Pour cela, les articles appartenant au centile de publications les mieux citées dans leur domaine sur les 5 dernières années ont été recensés et leurs auteurs interrogés. Une des cinq questions posées, Quelles sont les implications sociales ou politiques de votre recherche ?, a pour but d'aborder ce point, même si les réponses couvrent parfois plus les retombées espérées que réelles et qu'avec un taux de non-réponse de 61%, la représentativité de l'enquête est sujet à discussion.

En moyenne, les retombées décrites par les chercheurs de leurs résultats couvrent 3,2 domaines, de la défense à la pollution en passant par le développement de médicaments, la nutrition et les retombées/philosophiques, religieuses ou éthiques. Les réponses, agrégées au niveau supérieur de la typologie, sont données dans le tableau ci-dessous. Où l'on s'aperçoit que 23% des réponses mentionnent la santé, bien au-delà du propre champ des recherches en médecine qui ne représente que 18% de l'échantillon. Viennent ensuite ceux qui n'ont pas répondu et ceux pour qui le progrès des connaissances scientifiques est une retombée sociale ou politique en soi.

Les retombées concernant l'environnement sont le moins citées mais c'est la catégorie pour laquelle les réponses ont été les plus longues, les plus fournies, suggérant un besoin supplémentaire d'explication, d'argumentation ou de discussion.

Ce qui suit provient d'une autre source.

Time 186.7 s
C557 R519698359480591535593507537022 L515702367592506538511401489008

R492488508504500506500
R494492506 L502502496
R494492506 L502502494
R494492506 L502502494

On observe enfin le profil de chaque discipline scientifique : au rang des surprises, les sciences de l'espace qui mettent en avant les retombées philosophiques, éthiques ou religieuses, les sciences sociales qui se revendiquent des politiques de santé et l'écologie qui met en avant la compréhension des sciences par le grand public. Quant aux nanotechnologies, tiens tiens, elles se présentent actuellement plus sous l'angle des progrès technologiques et des bénéfices économiques que sous celui de la santé ou de l'environnement. Ce travail n'est qu'une tentative d'enquête, qu'il reste à approfondir et systématiser. Néanmoins, il pose un premier jalon pour savoir comment les chercheurs situent les conséquences sociales ou politiques de leurs travaux au début du XXIe siècle.